When we first switched to a Fragment-based design, we chose to use the Android framework’s version of Fragment (android.app.Fragment). While the Android Support Library had a support Fragment (android.support.v4.app.Fragment) readily available — and Google recommended the support Fragment — we wanted to minimize the amount of dependencies we require in the merchant’s app. So we opted to subclass android.app.Fragment.

What are we doing now that Fragment is deprecated?

We’re simply moving to a support Fragment! Given our current design of BraintreeFragment, we don’t require the integrator to know BraintreeFragment subclasses Fragment. We have helper methods like newInstance that attaches the Fragment to the merchant’s Activity. This design of BraintreeFragment makes the transition from the deprecated Fragment to the recommended Support Fragment a no-brainer.

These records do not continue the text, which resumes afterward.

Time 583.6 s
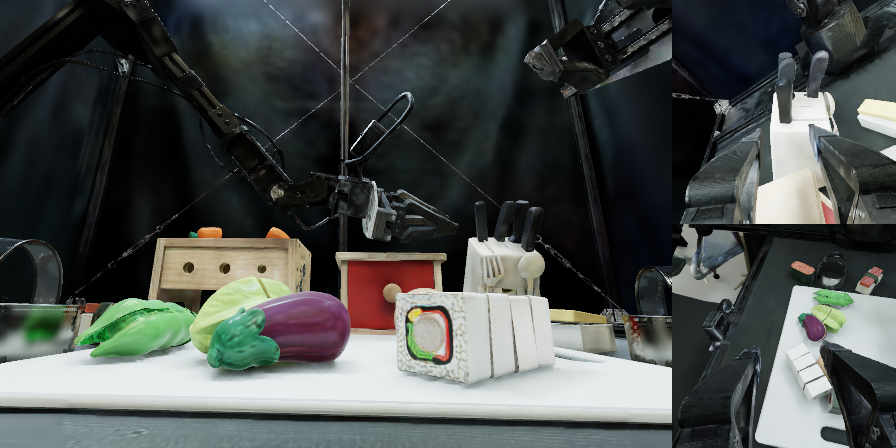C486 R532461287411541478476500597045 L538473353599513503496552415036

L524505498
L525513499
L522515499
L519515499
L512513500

This is a subtle breaking change since we handle all the Fragment transactions inside of our BraintreeFragment#newInstance method, but due to the fact that merchants may be interacting with our BraintreeFragment directly, this change could introduce build breakages, warranting a major version change.

Around the time that we made the decision to migrate Fragments, AndroidX was made available. Since we were planning a new major version, switching from the Android Support Libraries to AndroidX at the same time made sense as well.

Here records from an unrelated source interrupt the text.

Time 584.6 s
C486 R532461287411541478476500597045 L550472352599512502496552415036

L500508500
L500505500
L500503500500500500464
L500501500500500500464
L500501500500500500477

So BraintreeFragment is now a subclass of an AndroidX Fragment (androidx.fragment.app.Fragment).

Other changes

AndroidX

AndroidX is a new iteration of the Android Support Library. Like the Android Support Library, AndroidX continues to ship separately from the Android OS to provide backward compatible new features to older versions of Android. Some extra quality-of-life benefits that AndroidX offers include semantic versioning and consistent namespacing with the androidx.* package.

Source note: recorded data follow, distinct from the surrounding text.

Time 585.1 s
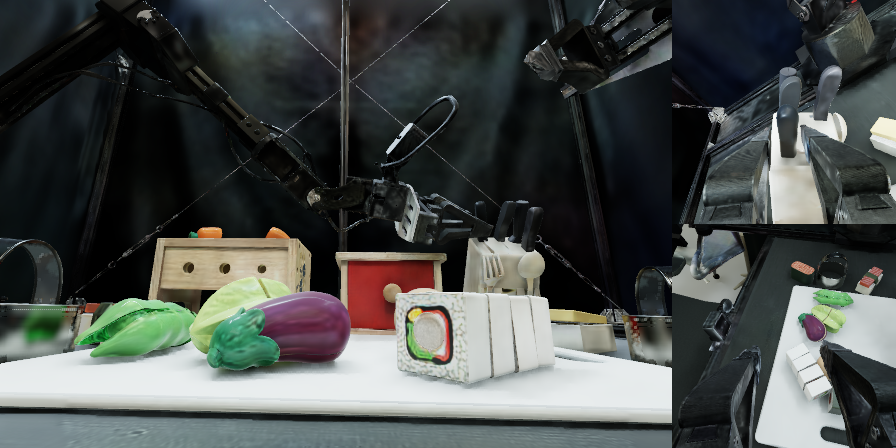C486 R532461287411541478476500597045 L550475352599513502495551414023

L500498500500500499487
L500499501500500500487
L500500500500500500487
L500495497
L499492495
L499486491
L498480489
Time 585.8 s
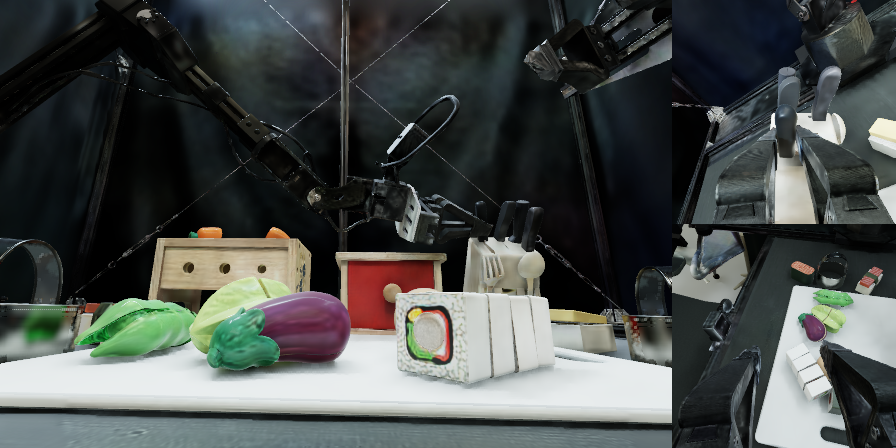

The Android Gradle plugin has a build tool called Jetifier that automatically rewrites library binaries that depend on the Android Support Library to use AndroidX. Since Braintree Android has migrated to AndroidX, it does not need to be Jetified during the build process.

minSdkVersion to 21

Last year Braintree started requiring HTTPS connections to be TLSv1.2, so this update bumps the minimum Android SDK version to one that fully supports TLSv1.2. Android 21 is the first available Android version that has enabled TLSv1.2 by default.

Modernizing for You

Google’s changes to Android are targeted toward reducing malware, expanding backward compatibility, and generally improving the developer experience. The changes we’ve incorporated into our 3.0 release are meant to keep our developers on the cutting edge of the ecosystem and to take advantage of what’s coming in Android Q and beyond.

How do I update?

We’ve aimed to make this an easy update for most existing integrations. Even though it is a major version bump, we’ve kept API changes to a minimum. In fact, if you are up to date with Android development, not currently using any deprecated code from Braintree Android, and using Braintree Android the way we recommend in our docs, you may not experience any breaking changes when migrating from 2.0 to 3.0.

For a detailed list of changes we’ve made for this release, see our migration guide from Braintree Android v2 to v3.